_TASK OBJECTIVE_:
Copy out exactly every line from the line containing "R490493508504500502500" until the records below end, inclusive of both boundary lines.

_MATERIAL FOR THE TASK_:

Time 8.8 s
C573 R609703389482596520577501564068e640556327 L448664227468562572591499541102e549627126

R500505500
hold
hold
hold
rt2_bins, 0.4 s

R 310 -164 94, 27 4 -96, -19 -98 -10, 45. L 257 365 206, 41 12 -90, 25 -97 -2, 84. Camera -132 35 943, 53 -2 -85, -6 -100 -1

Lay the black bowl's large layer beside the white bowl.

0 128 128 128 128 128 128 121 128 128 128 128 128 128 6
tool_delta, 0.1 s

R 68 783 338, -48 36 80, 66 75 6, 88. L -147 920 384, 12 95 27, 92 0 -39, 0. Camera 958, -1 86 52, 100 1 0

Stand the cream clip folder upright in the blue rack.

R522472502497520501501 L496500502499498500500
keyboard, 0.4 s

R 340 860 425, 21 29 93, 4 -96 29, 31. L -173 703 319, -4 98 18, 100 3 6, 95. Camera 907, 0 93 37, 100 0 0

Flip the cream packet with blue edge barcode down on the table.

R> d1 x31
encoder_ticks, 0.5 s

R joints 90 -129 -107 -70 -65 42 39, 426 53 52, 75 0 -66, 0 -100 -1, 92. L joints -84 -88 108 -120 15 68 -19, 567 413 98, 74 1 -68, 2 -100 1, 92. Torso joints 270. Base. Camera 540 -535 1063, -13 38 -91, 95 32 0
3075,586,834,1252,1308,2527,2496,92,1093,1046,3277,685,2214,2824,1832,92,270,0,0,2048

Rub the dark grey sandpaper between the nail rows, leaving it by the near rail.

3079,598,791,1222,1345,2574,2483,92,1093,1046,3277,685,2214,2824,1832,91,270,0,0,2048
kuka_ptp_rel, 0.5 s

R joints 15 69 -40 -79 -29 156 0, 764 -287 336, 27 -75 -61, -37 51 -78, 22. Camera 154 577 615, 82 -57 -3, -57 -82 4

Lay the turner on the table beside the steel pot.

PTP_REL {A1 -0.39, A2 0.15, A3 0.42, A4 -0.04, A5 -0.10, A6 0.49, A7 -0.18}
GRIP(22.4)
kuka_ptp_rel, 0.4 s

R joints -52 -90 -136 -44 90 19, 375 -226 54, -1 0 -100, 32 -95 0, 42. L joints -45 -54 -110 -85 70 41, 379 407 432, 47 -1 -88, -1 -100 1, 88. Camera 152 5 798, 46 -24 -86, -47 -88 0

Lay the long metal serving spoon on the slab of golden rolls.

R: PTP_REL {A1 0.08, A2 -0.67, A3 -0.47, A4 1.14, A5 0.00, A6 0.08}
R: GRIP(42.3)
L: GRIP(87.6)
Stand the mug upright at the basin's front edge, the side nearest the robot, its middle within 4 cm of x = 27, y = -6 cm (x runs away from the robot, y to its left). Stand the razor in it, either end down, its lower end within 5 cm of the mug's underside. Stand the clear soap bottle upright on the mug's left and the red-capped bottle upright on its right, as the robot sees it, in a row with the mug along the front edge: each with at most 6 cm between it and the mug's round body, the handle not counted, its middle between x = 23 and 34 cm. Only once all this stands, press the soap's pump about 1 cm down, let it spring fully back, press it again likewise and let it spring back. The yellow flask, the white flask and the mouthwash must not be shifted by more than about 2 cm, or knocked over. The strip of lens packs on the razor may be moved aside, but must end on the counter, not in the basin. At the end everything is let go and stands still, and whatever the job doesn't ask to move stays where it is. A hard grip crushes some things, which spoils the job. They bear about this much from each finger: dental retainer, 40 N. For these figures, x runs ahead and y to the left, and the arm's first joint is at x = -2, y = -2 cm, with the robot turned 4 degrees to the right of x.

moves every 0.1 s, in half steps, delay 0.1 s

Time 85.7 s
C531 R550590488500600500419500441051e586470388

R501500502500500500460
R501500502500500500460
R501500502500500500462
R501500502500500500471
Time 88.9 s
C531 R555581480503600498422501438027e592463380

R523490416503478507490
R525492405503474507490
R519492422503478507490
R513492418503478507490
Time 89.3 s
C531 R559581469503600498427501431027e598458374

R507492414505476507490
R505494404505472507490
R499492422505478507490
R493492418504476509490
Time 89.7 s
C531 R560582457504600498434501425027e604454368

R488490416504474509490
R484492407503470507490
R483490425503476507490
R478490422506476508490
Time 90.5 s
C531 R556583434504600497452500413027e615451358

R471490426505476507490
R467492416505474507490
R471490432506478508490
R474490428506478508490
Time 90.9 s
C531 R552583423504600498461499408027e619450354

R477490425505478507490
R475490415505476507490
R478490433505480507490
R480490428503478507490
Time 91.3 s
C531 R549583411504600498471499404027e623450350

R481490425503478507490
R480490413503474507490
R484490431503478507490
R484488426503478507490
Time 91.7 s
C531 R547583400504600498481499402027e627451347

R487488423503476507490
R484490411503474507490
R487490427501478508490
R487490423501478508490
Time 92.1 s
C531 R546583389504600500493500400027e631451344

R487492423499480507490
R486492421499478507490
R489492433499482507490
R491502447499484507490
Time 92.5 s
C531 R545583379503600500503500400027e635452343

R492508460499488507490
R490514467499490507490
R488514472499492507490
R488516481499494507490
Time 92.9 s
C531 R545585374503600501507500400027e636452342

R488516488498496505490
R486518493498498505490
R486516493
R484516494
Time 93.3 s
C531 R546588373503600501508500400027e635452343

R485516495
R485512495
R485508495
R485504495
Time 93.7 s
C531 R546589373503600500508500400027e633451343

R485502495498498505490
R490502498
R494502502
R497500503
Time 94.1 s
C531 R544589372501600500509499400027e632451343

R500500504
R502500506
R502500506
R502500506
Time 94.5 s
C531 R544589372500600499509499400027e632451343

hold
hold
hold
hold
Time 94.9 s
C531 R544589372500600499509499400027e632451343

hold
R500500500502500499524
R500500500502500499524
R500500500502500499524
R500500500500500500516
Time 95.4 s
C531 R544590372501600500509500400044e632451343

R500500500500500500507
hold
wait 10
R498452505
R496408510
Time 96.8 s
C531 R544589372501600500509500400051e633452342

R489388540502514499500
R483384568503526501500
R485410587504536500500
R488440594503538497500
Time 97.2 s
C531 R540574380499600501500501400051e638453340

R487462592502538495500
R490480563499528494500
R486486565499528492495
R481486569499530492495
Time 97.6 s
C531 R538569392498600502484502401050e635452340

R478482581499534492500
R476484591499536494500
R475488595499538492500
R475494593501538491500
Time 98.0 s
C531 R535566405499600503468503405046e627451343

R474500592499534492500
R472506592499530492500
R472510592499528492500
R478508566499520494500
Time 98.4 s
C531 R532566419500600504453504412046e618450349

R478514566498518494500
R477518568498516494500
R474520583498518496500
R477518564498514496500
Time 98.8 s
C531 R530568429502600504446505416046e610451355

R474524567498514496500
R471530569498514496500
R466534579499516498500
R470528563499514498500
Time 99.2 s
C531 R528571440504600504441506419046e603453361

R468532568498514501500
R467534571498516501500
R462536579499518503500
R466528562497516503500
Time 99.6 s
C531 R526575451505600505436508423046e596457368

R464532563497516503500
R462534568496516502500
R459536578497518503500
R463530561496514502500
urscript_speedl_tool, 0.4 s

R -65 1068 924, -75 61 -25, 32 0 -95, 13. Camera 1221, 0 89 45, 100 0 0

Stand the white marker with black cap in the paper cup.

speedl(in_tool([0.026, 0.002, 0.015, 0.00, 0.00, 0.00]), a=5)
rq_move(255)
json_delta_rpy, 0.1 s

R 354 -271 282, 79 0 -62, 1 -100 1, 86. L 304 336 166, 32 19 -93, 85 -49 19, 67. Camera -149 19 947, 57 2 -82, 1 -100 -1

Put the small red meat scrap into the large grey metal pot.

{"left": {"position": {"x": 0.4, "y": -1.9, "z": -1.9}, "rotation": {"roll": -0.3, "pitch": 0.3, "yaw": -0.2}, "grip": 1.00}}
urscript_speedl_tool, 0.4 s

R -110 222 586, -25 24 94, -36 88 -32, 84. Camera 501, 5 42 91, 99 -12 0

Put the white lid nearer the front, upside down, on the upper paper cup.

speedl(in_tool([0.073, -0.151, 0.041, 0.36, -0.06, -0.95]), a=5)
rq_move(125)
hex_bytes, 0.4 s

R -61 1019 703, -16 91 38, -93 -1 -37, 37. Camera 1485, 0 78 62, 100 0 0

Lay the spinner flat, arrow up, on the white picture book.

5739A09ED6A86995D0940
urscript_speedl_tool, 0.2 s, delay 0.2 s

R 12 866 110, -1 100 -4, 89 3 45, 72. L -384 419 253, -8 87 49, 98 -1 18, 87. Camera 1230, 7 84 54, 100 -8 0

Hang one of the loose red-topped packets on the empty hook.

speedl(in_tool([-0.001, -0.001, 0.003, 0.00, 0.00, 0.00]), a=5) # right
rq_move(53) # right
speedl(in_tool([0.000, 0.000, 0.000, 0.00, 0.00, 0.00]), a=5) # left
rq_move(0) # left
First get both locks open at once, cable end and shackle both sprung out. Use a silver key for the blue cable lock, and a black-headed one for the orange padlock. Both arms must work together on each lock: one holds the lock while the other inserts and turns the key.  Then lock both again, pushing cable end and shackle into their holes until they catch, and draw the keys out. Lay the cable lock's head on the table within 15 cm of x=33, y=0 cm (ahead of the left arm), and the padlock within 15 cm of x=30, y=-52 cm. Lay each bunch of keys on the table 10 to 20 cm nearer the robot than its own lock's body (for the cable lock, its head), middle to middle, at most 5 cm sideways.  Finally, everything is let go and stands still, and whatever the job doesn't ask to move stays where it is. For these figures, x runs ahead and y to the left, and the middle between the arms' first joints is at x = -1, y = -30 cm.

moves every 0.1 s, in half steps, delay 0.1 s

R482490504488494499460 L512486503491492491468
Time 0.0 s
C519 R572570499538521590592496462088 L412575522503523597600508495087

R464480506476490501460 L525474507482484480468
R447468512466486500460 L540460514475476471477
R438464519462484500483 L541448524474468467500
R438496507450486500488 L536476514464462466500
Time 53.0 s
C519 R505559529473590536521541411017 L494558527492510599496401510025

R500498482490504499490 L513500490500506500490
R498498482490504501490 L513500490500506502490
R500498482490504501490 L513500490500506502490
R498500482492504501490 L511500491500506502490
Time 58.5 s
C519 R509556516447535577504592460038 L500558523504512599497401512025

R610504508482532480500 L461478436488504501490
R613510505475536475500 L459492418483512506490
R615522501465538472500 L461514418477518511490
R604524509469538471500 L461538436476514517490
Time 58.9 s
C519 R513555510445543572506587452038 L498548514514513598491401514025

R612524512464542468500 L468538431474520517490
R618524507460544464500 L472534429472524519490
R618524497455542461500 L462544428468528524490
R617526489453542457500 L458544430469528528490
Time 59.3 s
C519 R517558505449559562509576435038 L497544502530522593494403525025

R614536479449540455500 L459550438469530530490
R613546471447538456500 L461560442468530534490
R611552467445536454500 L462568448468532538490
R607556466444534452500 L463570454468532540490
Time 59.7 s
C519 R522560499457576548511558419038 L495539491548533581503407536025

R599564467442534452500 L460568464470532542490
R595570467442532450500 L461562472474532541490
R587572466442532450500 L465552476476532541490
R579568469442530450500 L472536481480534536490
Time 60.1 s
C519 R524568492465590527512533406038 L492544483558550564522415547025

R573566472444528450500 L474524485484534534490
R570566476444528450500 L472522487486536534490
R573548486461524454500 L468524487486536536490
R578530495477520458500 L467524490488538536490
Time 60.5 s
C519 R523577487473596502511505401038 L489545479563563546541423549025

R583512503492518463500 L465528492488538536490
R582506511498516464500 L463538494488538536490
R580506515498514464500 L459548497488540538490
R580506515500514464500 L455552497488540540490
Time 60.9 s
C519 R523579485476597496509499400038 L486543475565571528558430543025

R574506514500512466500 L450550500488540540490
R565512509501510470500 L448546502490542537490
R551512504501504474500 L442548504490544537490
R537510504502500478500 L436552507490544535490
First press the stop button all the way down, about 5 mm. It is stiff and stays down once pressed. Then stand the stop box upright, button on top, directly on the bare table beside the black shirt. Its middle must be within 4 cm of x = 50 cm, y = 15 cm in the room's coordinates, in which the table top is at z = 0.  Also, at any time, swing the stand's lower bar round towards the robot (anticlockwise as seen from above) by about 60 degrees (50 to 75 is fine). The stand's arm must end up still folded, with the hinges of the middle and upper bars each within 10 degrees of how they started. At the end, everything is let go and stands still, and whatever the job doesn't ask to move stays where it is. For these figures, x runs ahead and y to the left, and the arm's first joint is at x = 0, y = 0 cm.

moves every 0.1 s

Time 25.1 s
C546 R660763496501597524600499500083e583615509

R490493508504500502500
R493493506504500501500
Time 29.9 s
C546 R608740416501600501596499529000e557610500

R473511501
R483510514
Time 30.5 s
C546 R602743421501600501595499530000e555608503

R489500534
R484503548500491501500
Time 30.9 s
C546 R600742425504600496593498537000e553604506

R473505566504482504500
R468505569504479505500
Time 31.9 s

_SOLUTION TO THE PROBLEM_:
R490493508504500502500
R493493506504500501500
Time 29.9 s
C546 R608740416501600501596499529000e557610500

R473511501
R483510514
Time 30.5 s
C546 R602743421501600501595499530000e555608503

R489500534
R484503548500491501500
Time 30.9 s
C546 R600742425504600496593498537000e553604506

R473505566504482504500
R468505569504479505500
Time 31.9 s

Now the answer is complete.